Good morning. This is your security briefing for Saturday, November 22, 2025, covering 14 articles analyzed overnight. All attribution is by the article authors, and all article analysis is automated.
CodeXTF2 has released CustomC2ChannelTemplate, a proof-of-concept for developing custom Command and Control channels for Cobalt Strike. The template uses Import Address Table hooking to bypass Cobalt Strike's official ExternalC2 interface limitations, capturing callback data and transmitting it through custom channels to evade standard detection mechanisms.
Researchers introduced Atropos, a novel attack strategy that successfully evades machine learning-based Web Application Firewalls, according to Tillson Galloway. The technique crafts adversarial payloads that exploit tokenization processes and mimic benign traffic statistics, demonstrating vulnerabilities against several commercial ML-based WAFs designed to protect against XSS and SQL injection attacks.
NtDallas has documented BOF_RunPE, a Cobalt Strike Beacon Object File that executes PE files entirely in memory within the Beacon process. The tool employs advanced evasion methods including indirect syscalls, thread start spoofing, and module stomping, though defenders can detect it through kernel telemetry monitoring of thread context manipulation and memory operation transitions.
Security researchers at harryeetsource have documented MOEW, Misaligned Opcode Exception Waterfall, a novel attack technique exploiting x86 instruction misalignment and Windows Structured Exception Handling. The technique deliberately triggers CPU faults that route through attacker-controlled SEH frames, corrupting the exception chain to obscure malicious code execution while bypassing traditional mitigations like DEP and CFG.
Shaheer Yasir has published a technical guide on unhooking ntdll.dll in Rust to bypass EDR security solutions.

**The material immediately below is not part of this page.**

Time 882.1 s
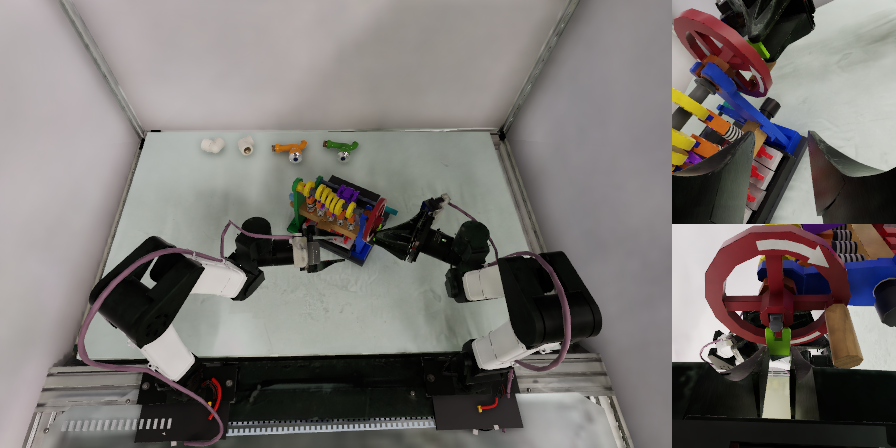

The technique replaces hooked code sections with clean versions from a suspended process, allowing malicious code to evade detection by security products that rely on function hooking.

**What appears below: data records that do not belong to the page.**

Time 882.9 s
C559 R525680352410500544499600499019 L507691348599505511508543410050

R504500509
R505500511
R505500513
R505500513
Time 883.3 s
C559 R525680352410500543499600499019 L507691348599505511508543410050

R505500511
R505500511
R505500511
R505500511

Cornell University researchers developed a deep learning method using a CNN with attention mechanisms to detect APVD steganography with 96.2% accuracy. The model, trained on 10,000 images, can recover hidden payloads with up to 93.6% success, demonstrating the vulnerability of adaptive steganographic techniques to AI-based detection.
The 360 Threat Intelligence Center reports that APT-C-26, the Lazarus group, deployed a customized monitoring program with complete remote desktop control capabilities targeting enterprise networks. The surveillance program is fully functional with comprehensive remote control features, threatening enterprise data security and enabling accumulation of strategic resources for future cyberattack operations.

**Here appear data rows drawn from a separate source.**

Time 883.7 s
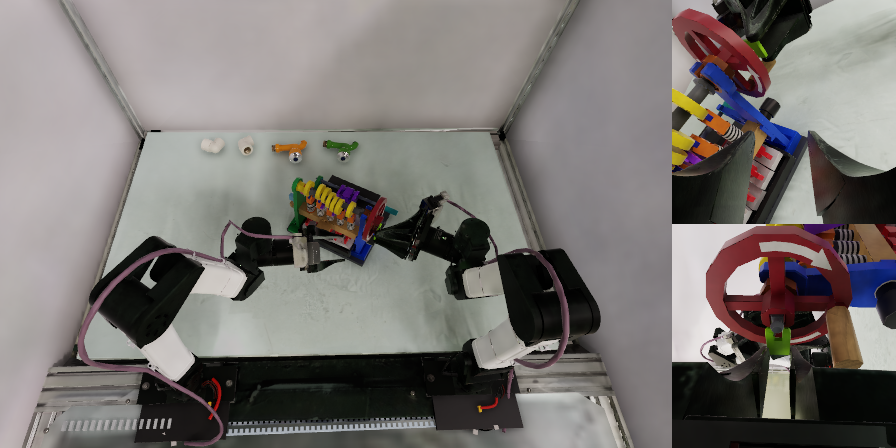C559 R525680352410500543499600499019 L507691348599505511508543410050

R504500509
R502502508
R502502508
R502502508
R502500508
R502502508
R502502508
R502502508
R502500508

Also from 360 Threat Intelligence Center, MuddyWater APT group launched phishing campaigns targeting multiple regions using macro code and executables disguised as PDF files. The attacks deploy UDPGangster and Phoenix backdoors for persistent access and data theft, demonstrating continued sophisticated social engineering by this known nation-state threat actor.
Research by Fabian Monrose analyzing security-focused browser extension development reveals common vulnerabilities including XSS and CSP bypasses. The study examined source code of multiple extensions, identifying insecure coding practices and gaps in developer security awareness that expose users to risks despite using security-focused tools.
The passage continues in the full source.